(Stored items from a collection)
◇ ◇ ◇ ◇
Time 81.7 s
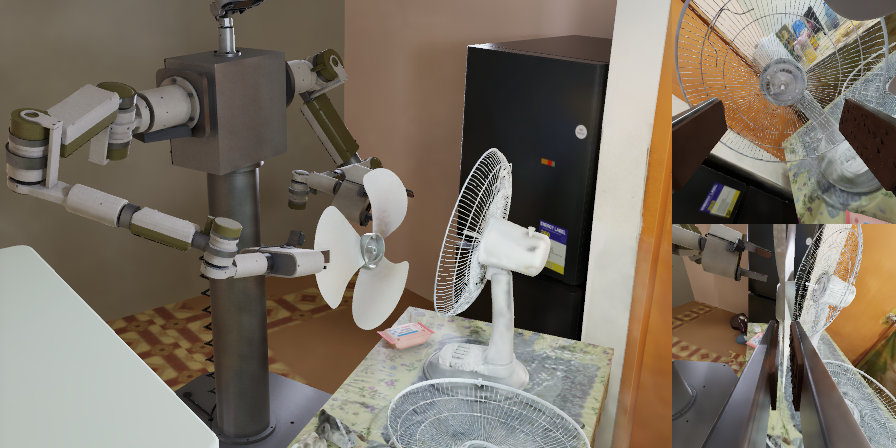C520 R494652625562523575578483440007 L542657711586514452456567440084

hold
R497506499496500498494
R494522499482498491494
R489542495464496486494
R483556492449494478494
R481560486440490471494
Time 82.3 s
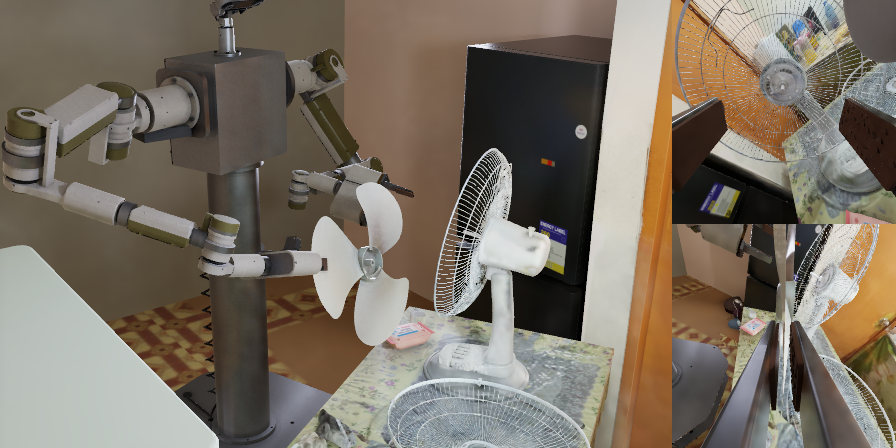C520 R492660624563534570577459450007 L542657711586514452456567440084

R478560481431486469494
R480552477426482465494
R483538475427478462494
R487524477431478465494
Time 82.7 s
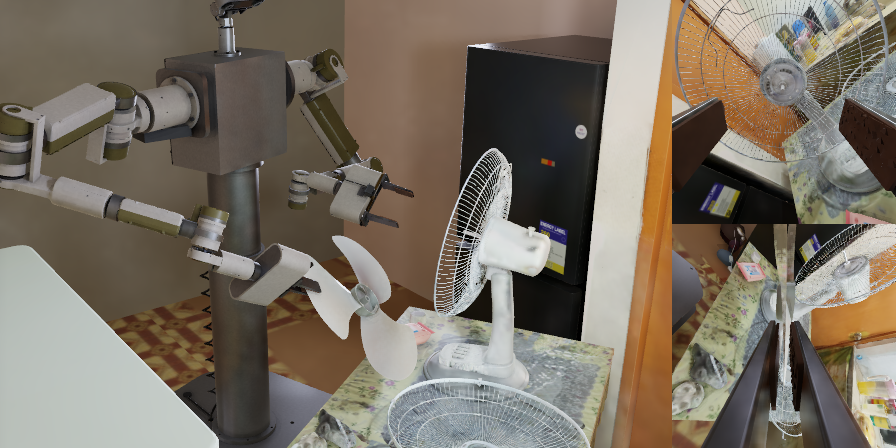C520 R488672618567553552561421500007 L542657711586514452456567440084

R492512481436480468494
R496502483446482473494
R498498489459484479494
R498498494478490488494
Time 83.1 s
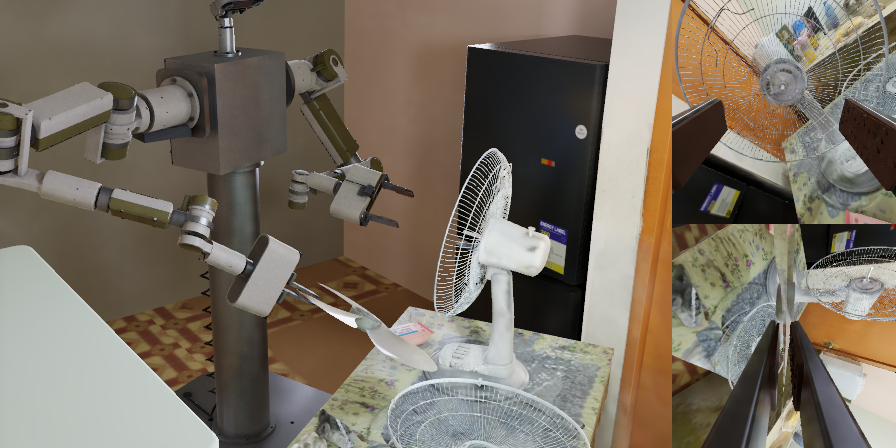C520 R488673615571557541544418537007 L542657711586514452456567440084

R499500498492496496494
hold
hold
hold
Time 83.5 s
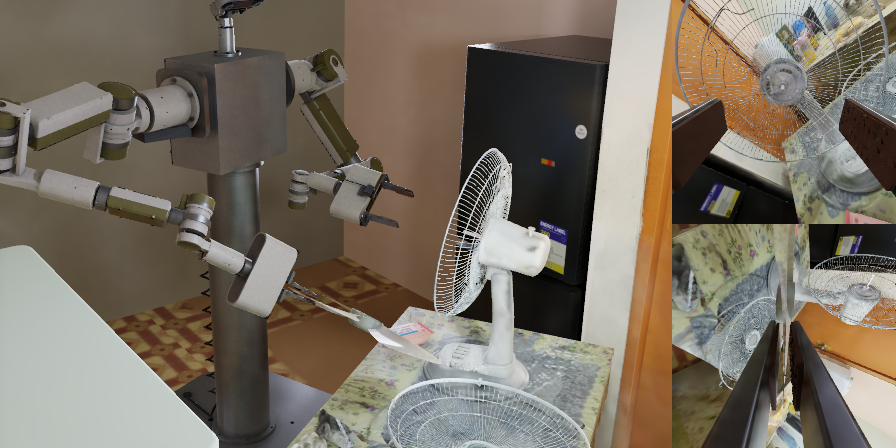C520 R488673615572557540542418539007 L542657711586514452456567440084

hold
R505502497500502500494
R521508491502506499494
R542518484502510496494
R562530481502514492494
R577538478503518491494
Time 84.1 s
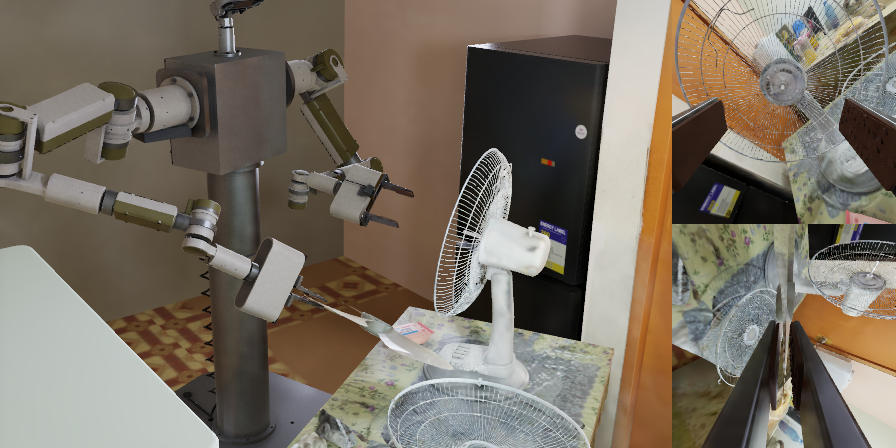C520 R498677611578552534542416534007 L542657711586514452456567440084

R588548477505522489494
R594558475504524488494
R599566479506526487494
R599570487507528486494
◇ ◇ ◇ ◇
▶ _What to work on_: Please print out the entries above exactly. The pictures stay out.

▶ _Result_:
Time 81.7 s
C520 R494652625562523575578483440007 L542657711586514452456567440084

hold
R497506499496500498494
R494522499482498491494
R489542495464496486494
R483556492449494478494
R481560486440490471494
Time 82.3 s
C520 R492660624563534570577459450007 L542657711586514452456567440084

R478560481431486469494
R480552477426482465494
R483538475427478462494
R487524477431478465494
Time 82.7 s
C520 R488672618567553552561421500007 L542657711586514452456567440084

R492512481436480468494
R496502483446482473494
R498498489459484479494
R498498494478490488494
Time 83.1 s
C520 R488673615571557541544418537007 L542657711586514452456567440084

R499500498492496496494
hold
hold
hold
Time 83.5 s
C520 R488673615572557540542418539007 L542657711586514452456567440084

hold
R505502497500502500494
R521508491502506499494
R542518484502510496494
R562530481502514492494
R577538478503518491494
Time 84.1 s
C520 R498677611578552534542416534007 L542657711586514452456567440084

R588548477505522489494
R594558475504524488494
R599566479506526487494
R599570487507528486494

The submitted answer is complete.